Governor Newsom criticizes Supreme Court open carry decision as ‘shameful’


SACRAMENTO – Governor Gavin Newsom on Thursday criticized the Supreme Court’s ruling on a New York concealed carry law as “reckless” and and “shameful” while promising California would strengthen its existing law.

The 6-3 ruling by the court struck down a New York law that placed strict restrictions on carrying concealed firearms in public for self defense, finding its requirement that applicants seeking a concealed carry license demonstrate a special need for self-defense is unconstitutional.

Newsom initially expressed his feeling on the Supreme Court ruling on his personal Twitter account, posting shortly before 8:30 a.m., calling the ruling “shameful” and saying it was a “dark day in America.”

He also called the ruling “a dangerous decision from a court hell bent on pushing a radical ideological agenda and infringing on the rights of states to protect our citizens from being gunned down in our streets, schools, and churches.”  

The governor’s office later issued a press release stating that Newsom and his administration would do everything they could to make California’s public-carry law stronger.

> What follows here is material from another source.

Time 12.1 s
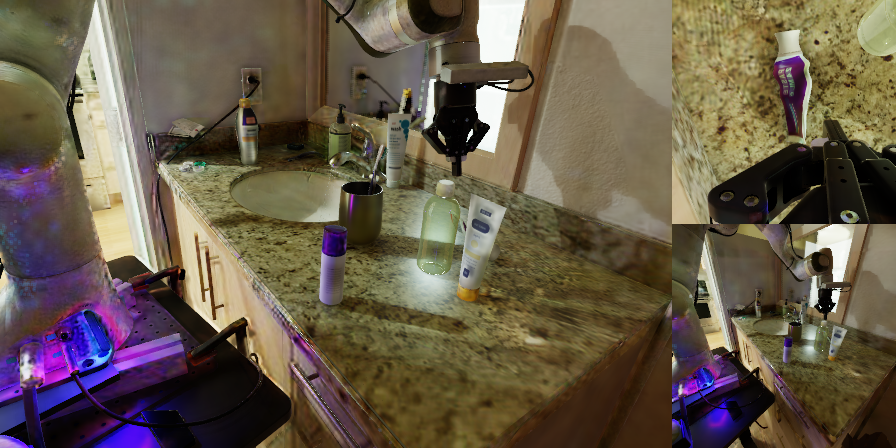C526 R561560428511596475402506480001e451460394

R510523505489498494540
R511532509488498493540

“While this reckless decision erases a commonsense gun safety law that existed for decades, California anticipated this moment. Our Administration has been working closely with the Attorney General and the legislature for months,” the statement read. “Our state is ready with a bill that will be heard next week to update and strengthen our public-carry law and make it consistent with the Supreme Court ruling, just as Chief Justice Roberts and Justice Kavanaugh said states like California are free to do.”

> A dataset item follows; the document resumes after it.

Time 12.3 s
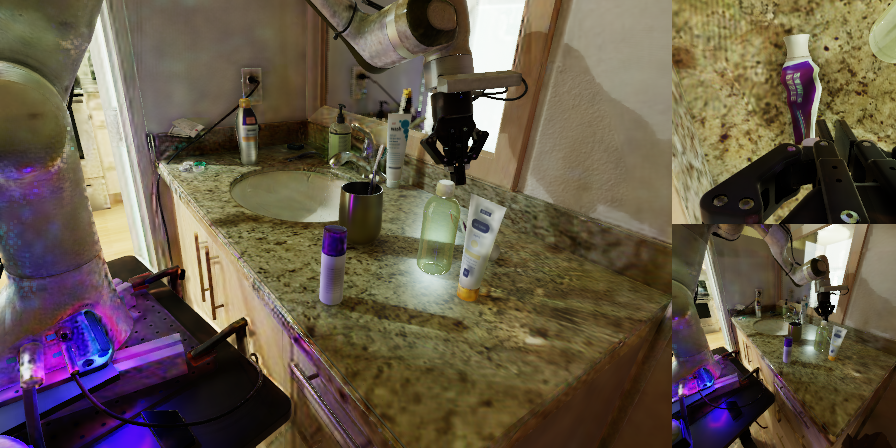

“But make no mistake: this is a radical decision,” the statement continued. “Today’s Court thinks that gun regulations should be frozen in time, and that if there wasn’t a similar law in existence in the 1700s or 1800s, then a state can’t pass it now, no matter how important it is to protect people from the modern horror of gun violence.”

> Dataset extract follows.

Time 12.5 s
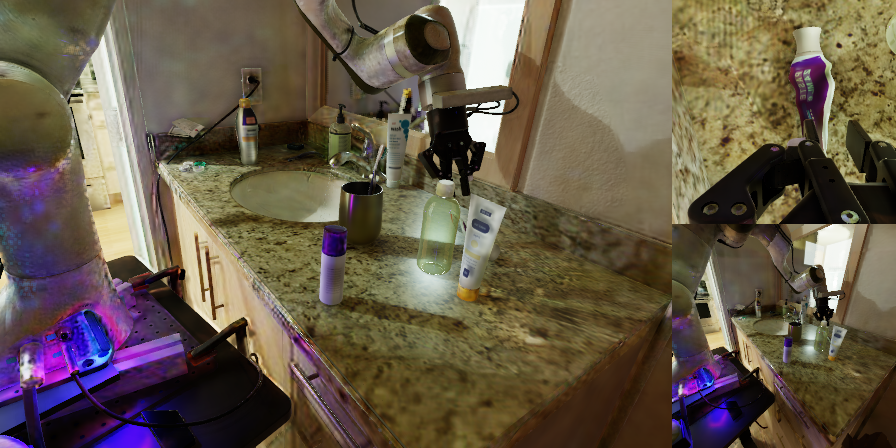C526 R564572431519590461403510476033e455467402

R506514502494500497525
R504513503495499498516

Newsom said his administration is committed to preserving safety for Californians and noted he had 16 new gun safety bills he was ready to sign, “including a bill that will allow individuals to sue gun makers and distributors for violating certain gun laws.” 

California Attorney General Rob Bonta also was critical of the decision, saying Thursday was “a sad day for our nation and a setback for public safety.”